With careful strokes, the students practice writing Chinese characters.
Shang Fei: “Chinese calligraphy welcomed among british students”
Shang Fei: “Amazed by Chinese characters written with the brush, with lines of uneven thickness and melodically rhythmic strokes where the aroma of the ink lingered, the students repeatedly asked me to write more on spot”.
Currently there are over 4,000 Chinese language teachers and volunteers teaching Chinese in Confucius Institutes, primary and secondary schools and universities throughout the world. While spreading Chinese language and culture, these cultural envoys personally experienced exchanges and interactions with different teaching practices and other cultures. The column of Teachers’ Voices is a channel where Chinese language teachers and volunteers can share their teaching experience with each other. There will also be a collection of stories on their unique experiences in foreign lands these cultural envoys can share with our readers.
Shang Fei, Teacher of Chinese at the Confucius Institute at Specialist Schools and Academies Trust, U.K.
Between September 2008 and July 2009, I taught Chinese language and culture at the Confucius Institute at Specialist Schools and Academies Trust in the U.K. as a government-sponsored Hanban Chinese teacher. I understood very well that my responsibility as a Chinese teacher who had crossed the oceans to teach in a foreign country was not limited to language instruction, that I was also supposed to be a propagator of culture helping foreigners learn about China.
When teaching Chinese, I found that, because the sounds and the forms in Chinese are independent of each other, writing Chinese is a difficult task for British students. During one class, I played a little game with the students.

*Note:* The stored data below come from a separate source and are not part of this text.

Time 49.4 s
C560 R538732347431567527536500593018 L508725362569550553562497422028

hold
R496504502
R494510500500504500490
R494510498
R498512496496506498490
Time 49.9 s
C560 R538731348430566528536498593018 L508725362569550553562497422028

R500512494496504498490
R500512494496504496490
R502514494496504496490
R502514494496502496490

I divided each Chinese character into its different components, writing each out separately, with a brush, on different cards. The cards were then shuffled so that they were not in any particular order. Then I asked the students to form correct Chinese characters according to my instructions. The British students loved this game. Amazed by Chinese characters written with the brush, with lines of uneven thickness and melodically rhythmic strokes where the aroma of the ink lingered, the students repeatedly asked me to write more on spot. Seeing the students so eager to learn, I had an inspiration: why not combine chinese calligraphy with the teaching of Chinese characters? First, I taught them the correct way to hold the brush and simple versions of horizontal and vertical strokes. Then, every time we reviewed vocabularies, I used slides to show the students, divided into groups, Chinese characters in rapid succession, each slide view lasting only 10 seconds. The students, using a brush to write Chinese characters on water writing paper, competed to see which group would be fastest. I had never expected that calligraphy could add so much excitement to teaching Chinese characters. To this day, images of the students vying to hold their Chinese characters as high as possible in front of me comes back to me again and again.

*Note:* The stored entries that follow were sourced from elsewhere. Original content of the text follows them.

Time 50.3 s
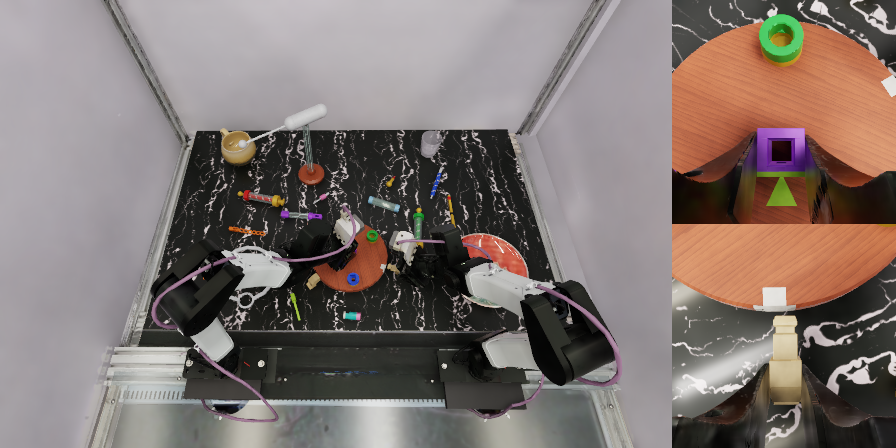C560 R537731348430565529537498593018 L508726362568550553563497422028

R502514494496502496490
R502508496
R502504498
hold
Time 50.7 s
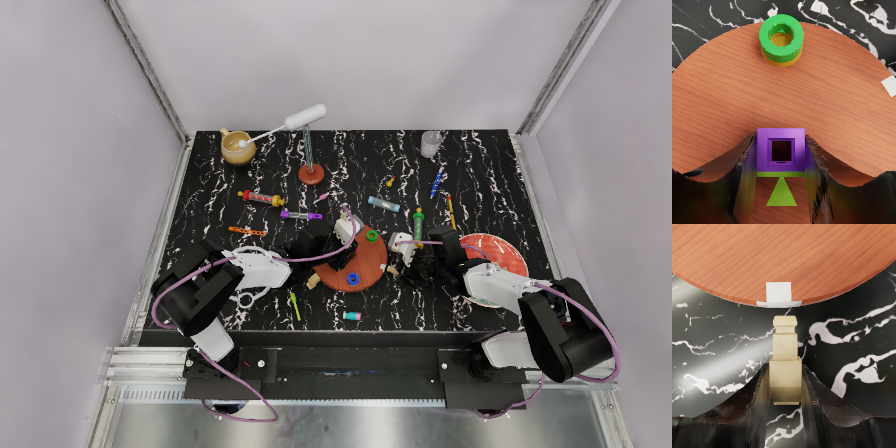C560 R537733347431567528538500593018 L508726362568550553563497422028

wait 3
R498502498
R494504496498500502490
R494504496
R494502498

In order for the children to feel the joy of learning, in my culture class, I taught them some painting information to learn to appreciate calligraphy and see the beauty of having calligraphy and painting in one. I showed the students flash images with elements of Chinese calligraphy and painting. At the sound of the elegantly melodic classical Chinese music, in front of the splendid beauty of Chinese watercolor paintings, and at the sight of calligraphic renditions of Chinese characters that were ethereal or free or rugged or gracefully restrained, these British children invariably found themselves in awe of traditional Chinese culture. The students also displayed a keen interest in the “Four Treasures of the Study” when I showed these to them. They were stunned to see the carved patterns and images on the little ink stone so full of auspicious symbolism, to witness the thin rice paper so capably receive strokes of inked brushes, and to know that the ink stone and mere water can work together to produce shining black ink.
The students were so delighted with the brush that they could hardly bear to put it down. It then occurred to me that they could paint the giant panda using the brush. The students surprised me with paintings that invariably depicted a panda that was clumsily and innocently cute. On each painting was also written the two characters for the word “panda” – with strokes that were exuberantly lively despite the childish looks. Some students even signed their name beside the panda they had painted, proudly declaring: “I can do Chinese painting! I can write Chinese characters!”
Only an amateur of calligraphy myself, I was well aware that I could only offer these children a rudimentary initiation. My hope, however, was that my work would open a door to people interested in learning about China, helping them appreciate the splendor of five thousand years of culture from a different perspective and know the real China. That would make this overseas trip even more worthwhile.